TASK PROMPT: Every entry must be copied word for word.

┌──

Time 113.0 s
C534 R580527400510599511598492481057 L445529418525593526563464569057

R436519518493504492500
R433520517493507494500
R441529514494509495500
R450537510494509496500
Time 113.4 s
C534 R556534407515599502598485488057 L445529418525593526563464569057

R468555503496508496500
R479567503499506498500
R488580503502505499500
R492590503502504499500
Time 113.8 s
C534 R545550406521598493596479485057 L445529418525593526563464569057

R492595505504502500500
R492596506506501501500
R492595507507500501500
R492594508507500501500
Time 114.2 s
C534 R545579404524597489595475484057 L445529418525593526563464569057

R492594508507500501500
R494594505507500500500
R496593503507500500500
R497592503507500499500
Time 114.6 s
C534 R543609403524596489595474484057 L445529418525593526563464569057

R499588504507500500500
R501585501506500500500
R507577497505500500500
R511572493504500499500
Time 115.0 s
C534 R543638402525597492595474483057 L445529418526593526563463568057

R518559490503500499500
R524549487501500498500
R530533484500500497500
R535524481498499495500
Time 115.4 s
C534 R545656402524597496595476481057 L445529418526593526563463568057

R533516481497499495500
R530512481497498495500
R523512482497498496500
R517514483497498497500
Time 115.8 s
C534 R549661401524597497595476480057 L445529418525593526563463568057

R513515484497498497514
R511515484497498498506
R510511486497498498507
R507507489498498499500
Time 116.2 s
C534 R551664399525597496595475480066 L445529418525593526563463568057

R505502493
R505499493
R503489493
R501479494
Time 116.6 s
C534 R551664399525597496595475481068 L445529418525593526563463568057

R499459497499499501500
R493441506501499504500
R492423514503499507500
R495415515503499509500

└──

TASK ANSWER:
Time 113.0 s
C534 R580527400510599511598492481057 L445529418525593526563464569057

R436519518493504492500
R433520517493507494500
R441529514494509495500
R450537510494509496500
Time 113.4 s
C534 R556534407515599502598485488057 L445529418525593526563464569057

R468555503496508496500
R479567503499506498500
R488580503502505499500
R492590503502504499500
Time 113.8 s
C534 R545550406521598493596479485057 L445529418525593526563464569057

R492595505504502500500
R492596506506501501500
R492595507507500501500
R492594508507500501500
Time 114.2 s
C534 R545579404524597489595475484057 L445529418525593526563464569057

R492594508507500501500
R494594505507500500500
R496593503507500500500
R497592503507500499500
Time 114.6 s
C534 R543609403524596489595474484057 L445529418525593526563464569057

R499588504507500500500
R501585501506500500500
R507577497505500500500
R511572493504500499500
Time 115.0 s
C534 R543638402525597492595474483057 L445529418526593526563463568057

R518559490503500499500
R524549487501500498500
R530533484500500497500
R535524481498499495500
Time 115.4 s
C534 R545656402524597496595476481057 L445529418526593526563463568057

R533516481497499495500
R530512481497498495500
R523512482497498496500
R517514483497498497500
Time 115.8 s
C534 R549661401524597497595476480057 L445529418525593526563463568057

R513515484497498497514
R511515484497498498506
R510511486497498498507
R507507489498498499500
Time 116.2 s
C534 R551664399525597496595475480066 L445529418525593526563463568057

R505502493
R505499493
R503489493
R501479494
Time 116.6 s
C534 R551664399525597496595475481068 L445529418525593526563463568057

R499459497499499501500
R493441506501499504500
R492423514503499507500
R495415515503499509500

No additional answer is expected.